Ooh! Tasty!

When you come to know Big Blake, our muscular English Lab, you quickly learn three things.

First, that he is enthusiastic, as befits a dog who is 11 years old going on 2. He never descends stairs when he can charge them. He neve lets out one bark when 75 will do. And why simply greet someone when you can knock them right off their feet?

Second, that he is a coward about water. I don’t mean the baths that every dog dreads. I mean that he won’t go outside when rain is falling, and that even dashing through a sprinkler is a traumatic event that has to be worked up to.

Finally, and most importantly, he eats. Anything.

Big deal, I hear you see, he’s a Lab. Let me repeat: AN-Y-THING.

Entire bag of chocolate chips? Check.

Enough crayons to decorate the yard? Double-check.

So many baby wipes that he turned into a canine Kleenex box at the other end? Check and mate.

So when my wife Heather called me at work and told me that Blake might need a vet run, I was anything but surprised.

“I think he ate a bunch of aluminum foil while I was in the bathroom,” she told me.

Mind you, aluminum is not a Typical Dietary Supplement(tm) in this house, even for our canine trash compactor o’doom. But Heather had been making no-bake cookies and disposed of a fair amount of aluminum wrap afterward. When she came out of the bathroom, she saw that there was no longer any wrap in the bin … and that Blake was enthusiastically licking the last piece of thin metal on the floor until it gleamed.

And thus did Blake resume his starring role at the veterinarian, induced to bring up what had been down.

In retrospect, this should not have been a surprise. Blake smelled cookies. Blake had the physique and opportunity to pursue the wonderful smell. And given that his first impulse is to turn anything remotely edible into Blake fuel, he wasn’t going to care that the remnants of sweet-smelling goop still had thin metal attached.

At least, not until he was made to care. Rather abruptly. And then spent the afternoon woozy and sulking.

Sounds familiar, doesn’t it?

I don’t mean that any of us are in the habit of eating aluminum. (Though if you find the cans to be the best part of a refreshing Dr Pepper, the Weekly World News is on line two.) But as a species, we do have a habit of jumping to decisions that seem oh-so-good at the time, only to discover that there’s stuff attached that doesn’t feel so good later.

It might be the attractive face that (poorly) hides the toxic personality. The anti-terrorist laws that say “Quick, be safe! And don’t worry about that silly Fourth Amendment.” And the ever-familiar candidate who has your best interests at heart, really, and then does a mile-long swath of damage that anyone with a newspaper subscription and a fourth-grade reading ability could have anticipated.

I’m not saying that we should never compromise on anything, that nothing less than perfect is acceptable. That way lies paralysis, and possibly a career in Congress. What I am saying is that too often, many of us don’t even think about whether compromise is necessary at all or consider what’s being traded off. We simply act, and then deal with unpleasant consequences later.
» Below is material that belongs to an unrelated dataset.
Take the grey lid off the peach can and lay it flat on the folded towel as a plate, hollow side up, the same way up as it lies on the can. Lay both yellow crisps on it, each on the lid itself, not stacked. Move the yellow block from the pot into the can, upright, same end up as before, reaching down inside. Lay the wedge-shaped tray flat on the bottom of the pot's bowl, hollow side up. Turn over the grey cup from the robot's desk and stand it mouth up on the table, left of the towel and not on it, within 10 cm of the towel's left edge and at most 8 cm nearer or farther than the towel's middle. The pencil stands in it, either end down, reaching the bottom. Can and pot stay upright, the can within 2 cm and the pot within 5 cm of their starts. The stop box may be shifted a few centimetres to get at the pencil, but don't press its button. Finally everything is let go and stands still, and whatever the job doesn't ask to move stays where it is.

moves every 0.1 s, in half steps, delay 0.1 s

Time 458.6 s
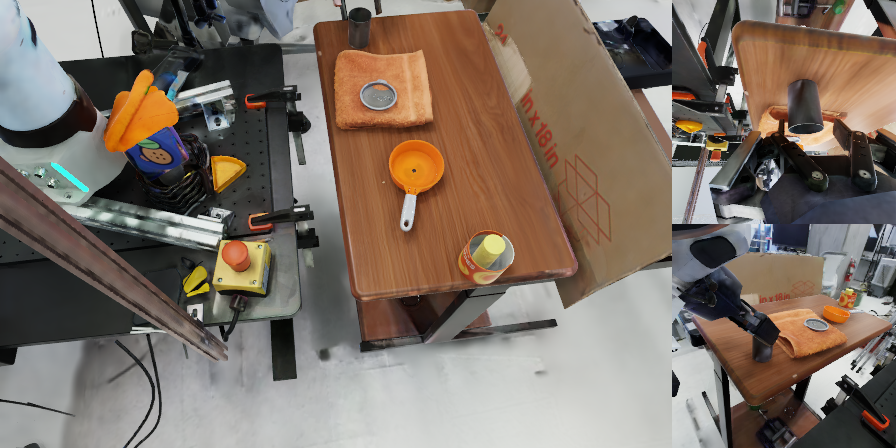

And “later” has a way of arriving sooner than we think.

Forethought isn’t as fun, I know. Especially in a world where everything demands to be done now-now-now. But it’s worth taking the time to consider, to weigh, to discuss. When you articulate what you want, you force yourself to think about what you’re getting. And what comes with it. And whether it’s worth it at all.

That’s valuable, no matter what you’re doing in life.

After all, no one wants to be foiled again.